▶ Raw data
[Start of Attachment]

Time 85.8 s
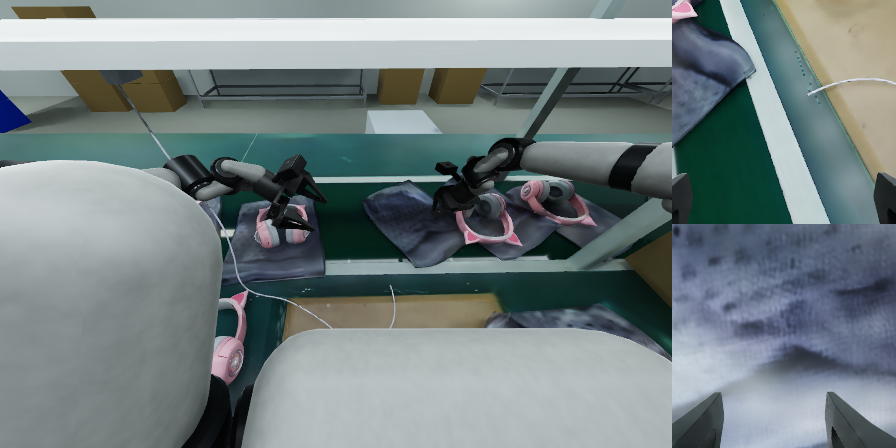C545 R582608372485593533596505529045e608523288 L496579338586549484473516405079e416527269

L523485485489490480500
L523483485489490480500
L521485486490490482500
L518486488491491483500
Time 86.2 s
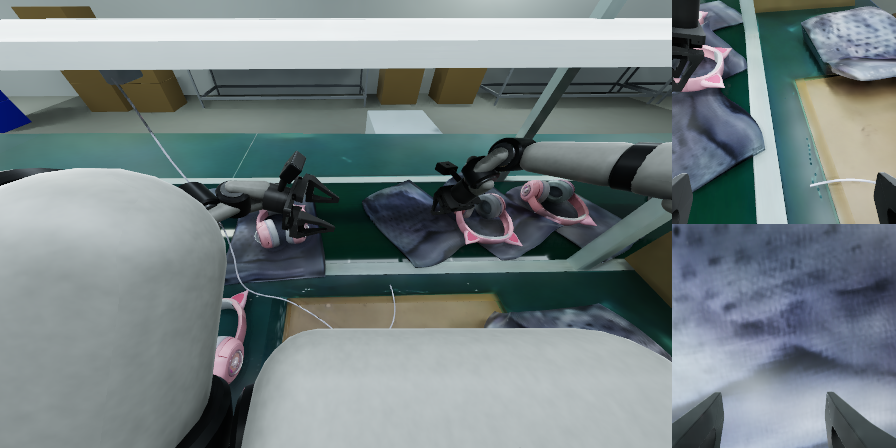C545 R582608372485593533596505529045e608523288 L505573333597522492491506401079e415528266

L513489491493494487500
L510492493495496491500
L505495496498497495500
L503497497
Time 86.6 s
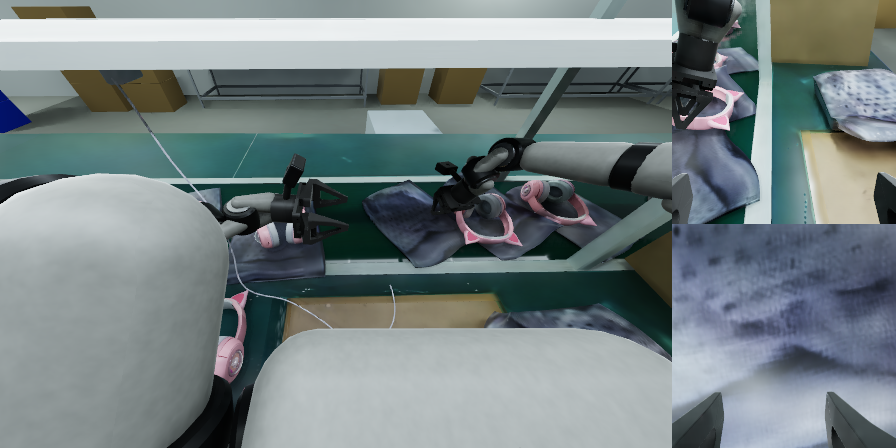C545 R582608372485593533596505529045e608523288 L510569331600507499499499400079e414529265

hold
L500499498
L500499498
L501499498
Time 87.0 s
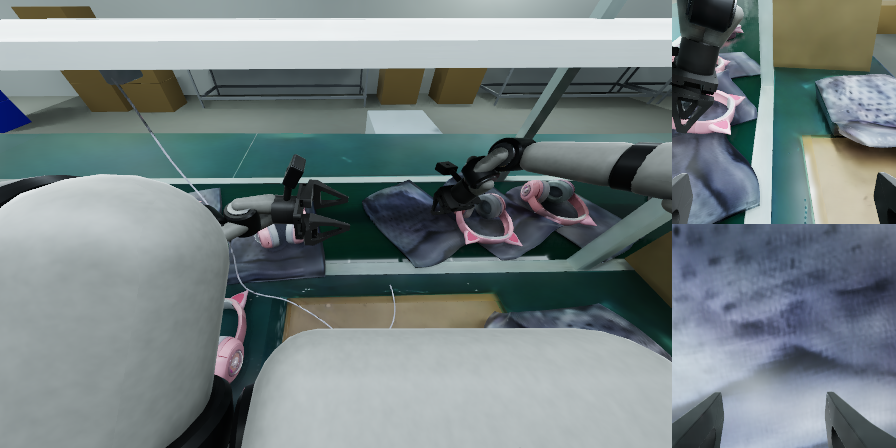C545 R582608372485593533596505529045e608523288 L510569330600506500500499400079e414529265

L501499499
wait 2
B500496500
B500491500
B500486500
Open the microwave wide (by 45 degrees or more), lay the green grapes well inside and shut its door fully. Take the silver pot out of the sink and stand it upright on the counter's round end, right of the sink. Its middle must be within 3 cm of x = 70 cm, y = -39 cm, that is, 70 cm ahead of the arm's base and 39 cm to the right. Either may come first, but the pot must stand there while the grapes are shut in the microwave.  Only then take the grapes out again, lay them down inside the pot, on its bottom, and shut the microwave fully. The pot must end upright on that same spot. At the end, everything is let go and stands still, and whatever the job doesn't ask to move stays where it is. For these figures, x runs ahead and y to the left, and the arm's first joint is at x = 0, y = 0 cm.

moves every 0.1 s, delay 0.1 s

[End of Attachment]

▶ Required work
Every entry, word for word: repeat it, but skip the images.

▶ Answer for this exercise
Time 85.8 s
C545 R582608372485593533596505529045e608523288 L496579338586549484473516405079e416527269

L523485485489490480500
L523483485489490480500
L521485486490490482500
L518486488491491483500
Time 86.2 s
C545 R582608372485593533596505529045e608523288 L505573333597522492491506401079e415528266

L513489491493494487500
L510492493495496491500
L505495496498497495500
L503497497
Time 86.6 s
C545 R582608372485593533596505529045e608523288 L510569331600507499499499400079e414529265

hold
L500499498
L500499498
L501499498
Time 87.0 s
C545 R582608372485593533596505529045e608523288 L510569330600506500500499400079e414529265

L501499499
wait 2
B500496500
B500491500
B500486500
Open the microwave wide (by 45 degrees or more), lay the green grapes well inside and shut its door fully. Take the silver pot out of the sink and stand it upright on the counter's round end, right of the sink. Its middle must be within 3 cm of x = 70 cm, y = -39 cm, that is, 70 cm ahead of the arm's base and 39 cm to the right. Either may come first, but the pot must stand there while the grapes are shut in the microwave.  Only then take the grapes out again, lay them down inside the pot, on its bottom, and shut the microwave fully. The pot must end upright on that same spot. At the end, everything is let go and stands still, and whatever the job doesn't ask to move stays where it is. For these figures, x runs ahead and y to the left, and the arm's first joint is at x = 0, y = 0 cm.

moves every 0.1 s, delay 0.1 s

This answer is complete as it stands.